Effective Date: July 14, 2003.
Description:
This law provides
additional retirement benefits to certain employees of a county,
a county college or a municipality that elect to provide the benefits,
who retire under the Public Employees' Retirement System (PERS),
the Teachers' Pension and Annuity Fund (TPAF) or the Alternate Benefit
Program (ABP). The governing body of the employer will have one
year after the enactment of this law to adopt a resolution electing
to participate in this program. Once a resolution is adopted and
effective, employees will have one month to file an application
and three months to retire. Employers participating in several
locally administered county, municipal and school district pension
systems may also adopt the provisions of this law.
Employees who
are at least 50 years of age and have at least 25 years of
service credit as of the effective date of retirement will receive
an additional three years of service credit. If a member of PERS
or TPAF is under age 55 at the time of retirement, the member's
retirement allowance will not be reduced. Employees who satisfy
age and service requirements and who retire on a special veteran's
retirement will receive an additional pension in the amount of 3/55
of the compensation on which the retirement allowance is based.

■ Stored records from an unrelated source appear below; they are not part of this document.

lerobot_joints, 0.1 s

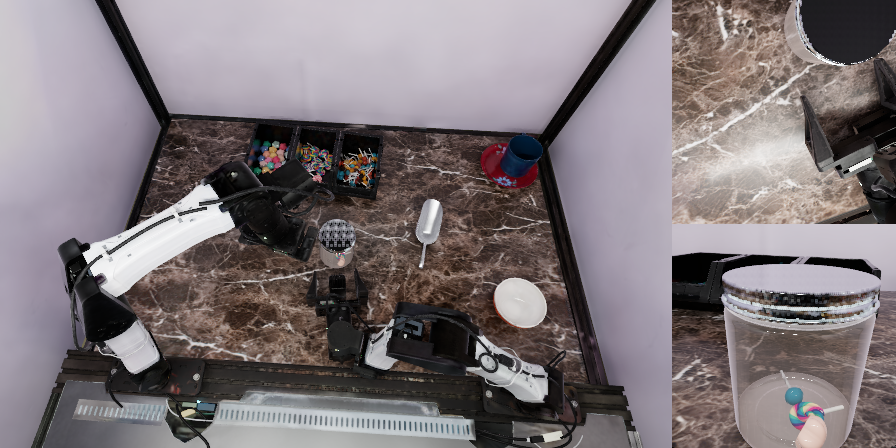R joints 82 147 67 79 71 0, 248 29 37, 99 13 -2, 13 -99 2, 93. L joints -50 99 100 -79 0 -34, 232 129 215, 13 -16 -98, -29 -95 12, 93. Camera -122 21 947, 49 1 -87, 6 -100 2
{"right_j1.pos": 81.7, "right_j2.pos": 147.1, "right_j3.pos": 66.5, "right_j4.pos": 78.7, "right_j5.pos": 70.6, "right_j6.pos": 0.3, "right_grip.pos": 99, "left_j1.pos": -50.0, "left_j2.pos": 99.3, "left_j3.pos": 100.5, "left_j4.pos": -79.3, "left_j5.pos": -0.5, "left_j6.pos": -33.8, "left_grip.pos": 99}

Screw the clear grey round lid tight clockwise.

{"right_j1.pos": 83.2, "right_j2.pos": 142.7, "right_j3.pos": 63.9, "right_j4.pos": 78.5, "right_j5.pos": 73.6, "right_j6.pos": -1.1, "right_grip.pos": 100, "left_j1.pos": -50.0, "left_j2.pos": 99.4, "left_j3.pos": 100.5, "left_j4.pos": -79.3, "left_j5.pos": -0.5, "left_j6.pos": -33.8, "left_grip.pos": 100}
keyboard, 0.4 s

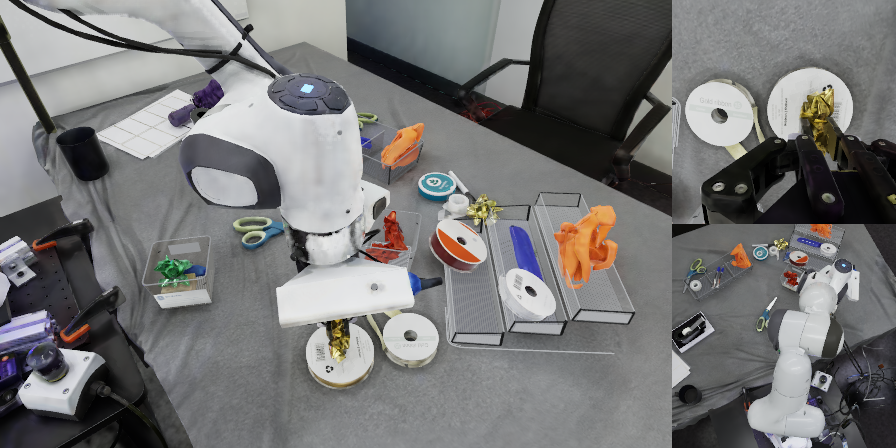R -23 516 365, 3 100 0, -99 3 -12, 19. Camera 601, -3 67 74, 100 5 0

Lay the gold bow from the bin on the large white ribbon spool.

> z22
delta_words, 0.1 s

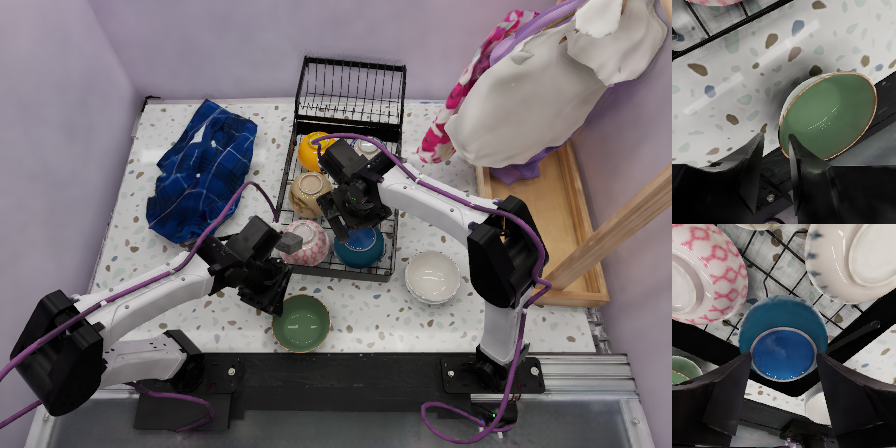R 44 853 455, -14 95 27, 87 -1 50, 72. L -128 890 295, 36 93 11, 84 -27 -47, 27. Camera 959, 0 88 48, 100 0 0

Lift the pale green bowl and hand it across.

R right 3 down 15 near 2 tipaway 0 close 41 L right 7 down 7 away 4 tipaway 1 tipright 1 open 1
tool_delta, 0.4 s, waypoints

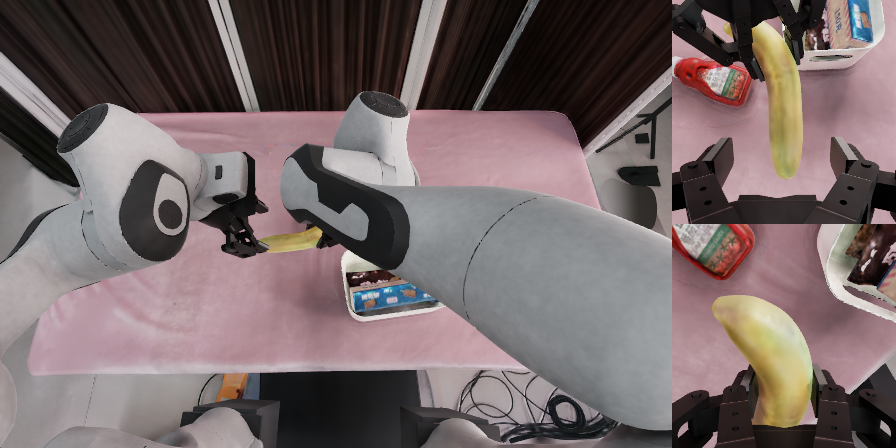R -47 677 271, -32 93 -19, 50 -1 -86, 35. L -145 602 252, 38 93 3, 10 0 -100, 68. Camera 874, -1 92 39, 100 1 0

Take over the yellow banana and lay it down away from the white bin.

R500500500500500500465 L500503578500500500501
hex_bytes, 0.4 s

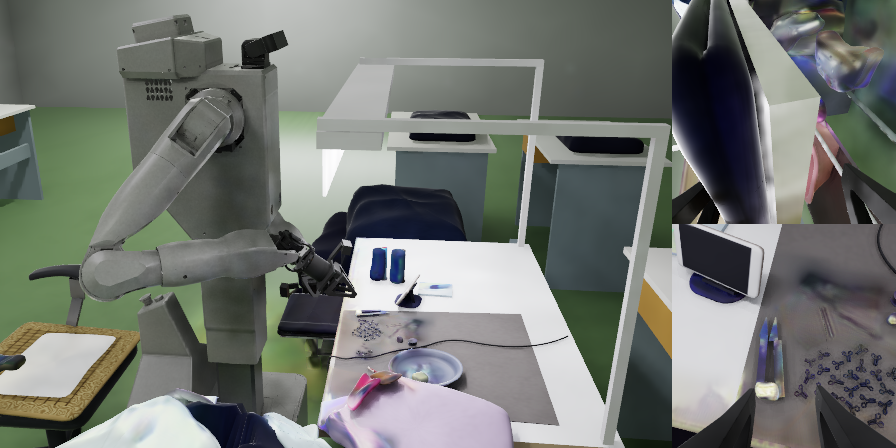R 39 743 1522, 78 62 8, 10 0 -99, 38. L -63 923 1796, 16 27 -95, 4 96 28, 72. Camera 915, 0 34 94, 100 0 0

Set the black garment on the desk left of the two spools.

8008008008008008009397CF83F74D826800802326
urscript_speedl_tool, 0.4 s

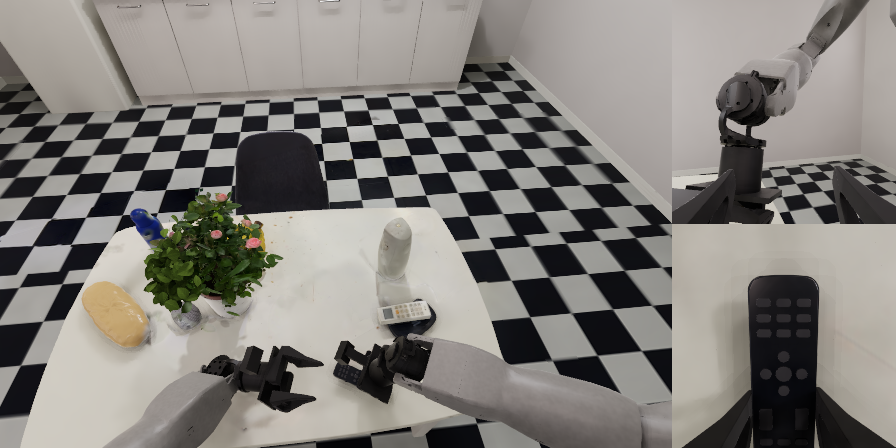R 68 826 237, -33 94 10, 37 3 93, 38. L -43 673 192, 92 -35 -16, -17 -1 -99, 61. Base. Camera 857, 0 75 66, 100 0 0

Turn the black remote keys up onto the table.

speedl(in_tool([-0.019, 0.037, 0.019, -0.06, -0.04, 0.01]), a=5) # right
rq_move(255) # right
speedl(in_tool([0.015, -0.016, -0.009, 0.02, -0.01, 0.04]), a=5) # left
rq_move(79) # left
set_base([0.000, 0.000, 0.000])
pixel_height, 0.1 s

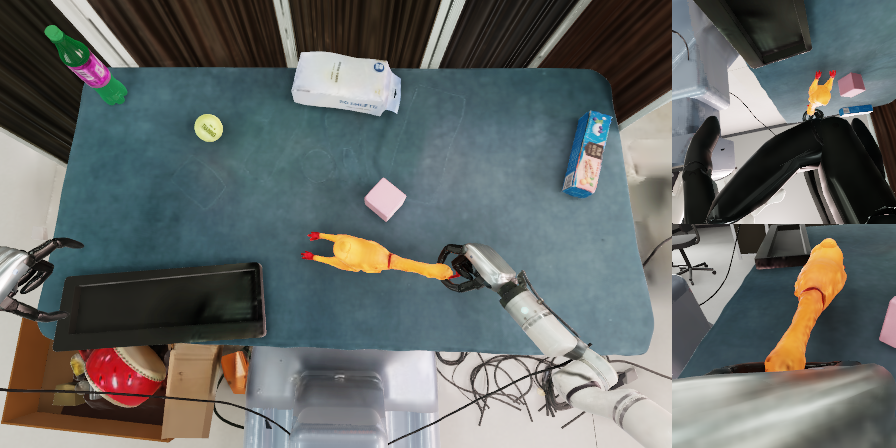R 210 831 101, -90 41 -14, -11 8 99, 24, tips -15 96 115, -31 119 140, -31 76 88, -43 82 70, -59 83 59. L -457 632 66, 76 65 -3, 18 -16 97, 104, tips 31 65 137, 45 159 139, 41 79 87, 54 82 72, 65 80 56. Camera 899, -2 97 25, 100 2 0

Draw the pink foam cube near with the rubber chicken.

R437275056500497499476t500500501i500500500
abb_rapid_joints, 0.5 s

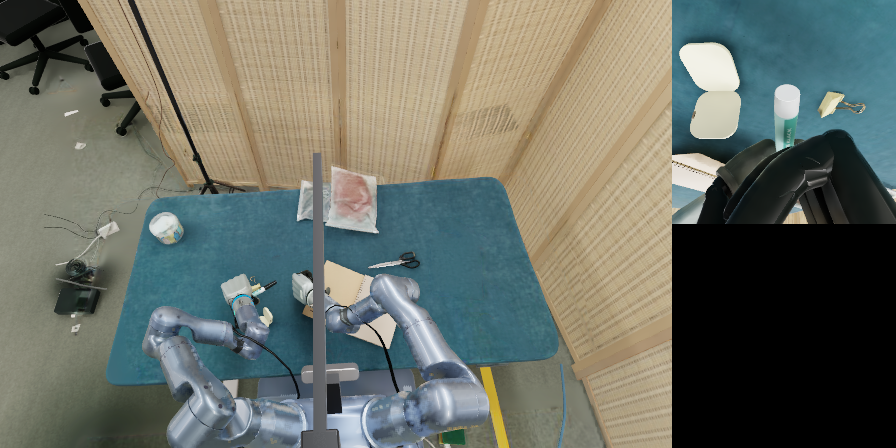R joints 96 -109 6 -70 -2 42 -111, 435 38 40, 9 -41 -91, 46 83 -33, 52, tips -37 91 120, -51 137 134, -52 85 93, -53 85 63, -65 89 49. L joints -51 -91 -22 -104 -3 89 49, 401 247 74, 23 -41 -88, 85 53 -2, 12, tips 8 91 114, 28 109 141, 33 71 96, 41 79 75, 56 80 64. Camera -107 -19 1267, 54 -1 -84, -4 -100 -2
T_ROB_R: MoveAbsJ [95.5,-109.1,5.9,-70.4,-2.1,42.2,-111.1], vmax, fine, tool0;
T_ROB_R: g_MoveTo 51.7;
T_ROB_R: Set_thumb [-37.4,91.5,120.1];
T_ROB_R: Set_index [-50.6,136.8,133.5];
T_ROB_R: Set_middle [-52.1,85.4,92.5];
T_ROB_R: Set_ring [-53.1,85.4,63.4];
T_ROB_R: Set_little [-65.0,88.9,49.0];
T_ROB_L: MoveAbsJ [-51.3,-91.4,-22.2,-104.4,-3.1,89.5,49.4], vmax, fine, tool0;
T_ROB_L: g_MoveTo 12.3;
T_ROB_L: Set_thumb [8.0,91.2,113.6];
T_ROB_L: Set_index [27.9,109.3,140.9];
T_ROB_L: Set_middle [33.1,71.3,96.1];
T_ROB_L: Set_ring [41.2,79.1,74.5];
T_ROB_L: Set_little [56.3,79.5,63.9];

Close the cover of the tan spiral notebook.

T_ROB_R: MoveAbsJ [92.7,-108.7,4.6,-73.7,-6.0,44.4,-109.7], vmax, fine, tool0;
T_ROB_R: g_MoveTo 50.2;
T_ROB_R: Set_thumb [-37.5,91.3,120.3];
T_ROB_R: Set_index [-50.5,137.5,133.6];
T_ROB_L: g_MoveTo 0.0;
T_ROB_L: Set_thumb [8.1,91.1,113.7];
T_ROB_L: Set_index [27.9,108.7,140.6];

Participants in ABP will receive an amount equal to 100% of base
annual salary at the time of retirement.
Employees who
are at least 60 years of age with between 20 and 25 years of
service as of the effective date of retirement will receive employer-paid
coverage in the New Jersey State Health Benefits Program. The retired
employees and their dependents will be eligible for coverage in
the program even if the employer does not participate in the program
or otherwise provide health care benefits coverage in retirement
upon the normal retirement of such employees. Employees who are
at least 60 years of age with between 10 and 20 years of service
as of the effective date of retirement will receive an additional
pension payment of $500 per month for the first 24 months after
retirement.
When the needs
of an employer require the services of an employee who elects to
retire and receive a benefit under this law, the employer, with
the approval of the governing body and the consent of the employee,
may delay the effective retirement date of the employee for up to
one year. The delay authorized under the law does not extend the
dates for qualification for benefits.
The cost of
the enhanced PERS and TPAF pension benefits will be funded by employer
contributions to the retirement systems and paid by the county,
county college or municipality who elect to participate. The additional
pension liability shall be paid by each electing entity over a period
of 15 years. Payments to ABP members shall be made by employers
first to the members' annuity contract under the ABP, then to a
member's section 403(b) contract, up to the limits allowed by the
Internal Revenue Code. Payments in excess of any limits shall be
paid directly to the member. The SHBP health care benefits payments
for eligible retirees and their dependents will be paid by the employer
on a current cost basis. Additionally, an electing county college
employer shall be required to pay the SHBP health care premiums
for three years following retirement for each employee who retires
under this program with 25 or more years of pension service credit
and who would otherwise be qualified for State-paid health benefits
after retirement.
An employer
may elect to provide these benefits by the adoption of a resolution
by its governing body and the filing of a certified copy with the
Director of the Division of Pensions and Benefits within three business
days. The effective date of the resolution must fall within one
year of enactment of this law. An employer may offer these benefits
only once. An employer covered by this law must meet with the employee
union representatives, whether or not the employer adopts a resolution,
within a year of the enactment of this law.
The provisions
of this law do not apply to employees of a public agency or organization,
nor does it apply to members of the Prosecutors Part of PERS.
This law also
provides for the following:
- Partial purchase
of pension service credit to qualify.
- The employer
shall pay the cost of the actuarial work to determine the additional
liability of the retirement systems for the benefits under this
act, which shall be included in the initial contribution required
from the employer.
- The promulgation
of rules and regulations by the Division of Pensions and Benefits
deemed necessary for the effective implementation of this act.
- The enrollment
in the SHBP of those retiring under this act at age 60 with between
20 and 25 years of service within 60 days of retirement.
- Authorizes
counties and municipalities to issue refunding bonds to retire
the present value of the unfunded accrued pension liabilities
for early retirement incentive benefits granted by the law.
To view
the new law, click here: Chapter 128,
P.L. 2003 Adobe PDF (181K)
Return to Top
Chapter
127, P.L. 2003
Date Approved:
July 14, 2003.
Effective Date: July 14, 2003.
Description:
This law provides
additional retirement benefits to certain employees of a public
agency or instrumentality, other than State agencies or instrumentalities,
that elects to provide the benefits, who retire under the Public
Employees' Retirement System (PERS). The governing body of the
employer will have one year after the enactment of this law to adopt
a resolution. Once a resolution is adopted and effective, employees
will have one month to file an application and three months to retire.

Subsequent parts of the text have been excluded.